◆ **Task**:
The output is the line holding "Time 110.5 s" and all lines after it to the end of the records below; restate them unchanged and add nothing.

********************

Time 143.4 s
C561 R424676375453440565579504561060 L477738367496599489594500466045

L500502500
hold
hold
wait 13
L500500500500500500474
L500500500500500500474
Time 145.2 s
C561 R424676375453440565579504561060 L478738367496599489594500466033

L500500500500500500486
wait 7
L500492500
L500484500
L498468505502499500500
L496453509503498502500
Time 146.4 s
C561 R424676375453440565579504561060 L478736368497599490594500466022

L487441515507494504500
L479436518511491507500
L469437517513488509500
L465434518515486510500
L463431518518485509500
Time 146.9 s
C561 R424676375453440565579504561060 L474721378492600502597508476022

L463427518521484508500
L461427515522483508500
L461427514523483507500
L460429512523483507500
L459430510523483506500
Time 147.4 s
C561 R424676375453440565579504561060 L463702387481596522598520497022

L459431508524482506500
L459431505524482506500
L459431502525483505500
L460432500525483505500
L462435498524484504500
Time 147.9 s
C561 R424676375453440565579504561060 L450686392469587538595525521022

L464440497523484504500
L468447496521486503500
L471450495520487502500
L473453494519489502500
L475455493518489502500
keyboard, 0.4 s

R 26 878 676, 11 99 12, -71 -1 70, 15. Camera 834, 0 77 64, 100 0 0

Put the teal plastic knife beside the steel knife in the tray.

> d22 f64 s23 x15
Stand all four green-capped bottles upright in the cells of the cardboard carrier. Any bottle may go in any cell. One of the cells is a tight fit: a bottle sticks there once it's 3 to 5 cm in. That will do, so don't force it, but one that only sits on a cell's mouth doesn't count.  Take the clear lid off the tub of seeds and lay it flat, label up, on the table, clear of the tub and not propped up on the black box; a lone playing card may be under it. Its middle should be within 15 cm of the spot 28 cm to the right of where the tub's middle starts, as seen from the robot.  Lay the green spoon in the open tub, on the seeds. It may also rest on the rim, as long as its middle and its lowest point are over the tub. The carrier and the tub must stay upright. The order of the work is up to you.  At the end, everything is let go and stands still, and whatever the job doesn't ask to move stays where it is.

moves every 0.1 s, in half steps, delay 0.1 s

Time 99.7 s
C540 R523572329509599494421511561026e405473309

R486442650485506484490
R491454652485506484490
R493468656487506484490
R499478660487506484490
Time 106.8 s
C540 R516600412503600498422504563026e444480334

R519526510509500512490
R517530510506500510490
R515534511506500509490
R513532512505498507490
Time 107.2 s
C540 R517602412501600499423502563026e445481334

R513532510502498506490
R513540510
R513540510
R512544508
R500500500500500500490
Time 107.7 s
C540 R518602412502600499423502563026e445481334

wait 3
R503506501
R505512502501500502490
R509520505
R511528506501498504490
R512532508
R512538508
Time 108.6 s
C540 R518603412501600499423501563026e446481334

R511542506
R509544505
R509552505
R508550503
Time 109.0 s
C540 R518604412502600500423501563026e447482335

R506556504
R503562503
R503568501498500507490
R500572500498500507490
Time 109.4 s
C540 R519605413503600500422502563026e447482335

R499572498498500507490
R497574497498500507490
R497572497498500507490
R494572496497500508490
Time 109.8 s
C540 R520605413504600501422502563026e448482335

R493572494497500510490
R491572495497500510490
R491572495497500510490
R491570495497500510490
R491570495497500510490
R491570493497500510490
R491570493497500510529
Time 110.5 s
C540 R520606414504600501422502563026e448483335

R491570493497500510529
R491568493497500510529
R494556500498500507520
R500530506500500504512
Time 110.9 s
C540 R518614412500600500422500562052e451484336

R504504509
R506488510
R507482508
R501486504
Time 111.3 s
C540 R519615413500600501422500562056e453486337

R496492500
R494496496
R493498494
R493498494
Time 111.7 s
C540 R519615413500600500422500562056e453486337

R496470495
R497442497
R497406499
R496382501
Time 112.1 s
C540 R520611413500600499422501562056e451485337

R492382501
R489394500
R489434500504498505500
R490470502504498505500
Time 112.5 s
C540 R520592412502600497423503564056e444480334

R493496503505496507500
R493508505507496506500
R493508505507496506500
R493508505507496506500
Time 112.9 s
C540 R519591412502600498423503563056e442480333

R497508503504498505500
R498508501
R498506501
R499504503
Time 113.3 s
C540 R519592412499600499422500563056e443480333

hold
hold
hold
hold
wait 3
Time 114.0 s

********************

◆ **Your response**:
Time 110.5 s
C540 R520606414504600501422502563026e448483335

R491570493497500510529
R491568493497500510529
R494556500498500507520
R500530506500500504512
Time 110.9 s
C540 R518614412500600500422500562052e451484336

R504504509
R506488510
R507482508
R501486504
Time 111.3 s
C540 R519615413500600501422500562056e453486337

R496492500
R494496496
R493498494
R493498494
Time 111.7 s
C540 R519615413500600500422500562056e453486337

R496470495
R497442497
R497406499
R496382501
Time 112.1 s
C540 R520611413500600499422501562056e451485337

R492382501
R489394500
R489434500504498505500
R490470502504498505500
Time 112.5 s
C540 R520592412502600497423503564056e444480334

R493496503505496507500
R493508505507496506500
R493508505507496506500
R493508505507496506500
Time 112.9 s
C540 R519591412502600498423503563056e442480333

R497508503504498505500
R498508501
R498506501
R499504503
Time 113.3 s
C540 R519592412499600499422500563056e443480333

hold
hold
hold
hold
wait 3
Time 114.0 s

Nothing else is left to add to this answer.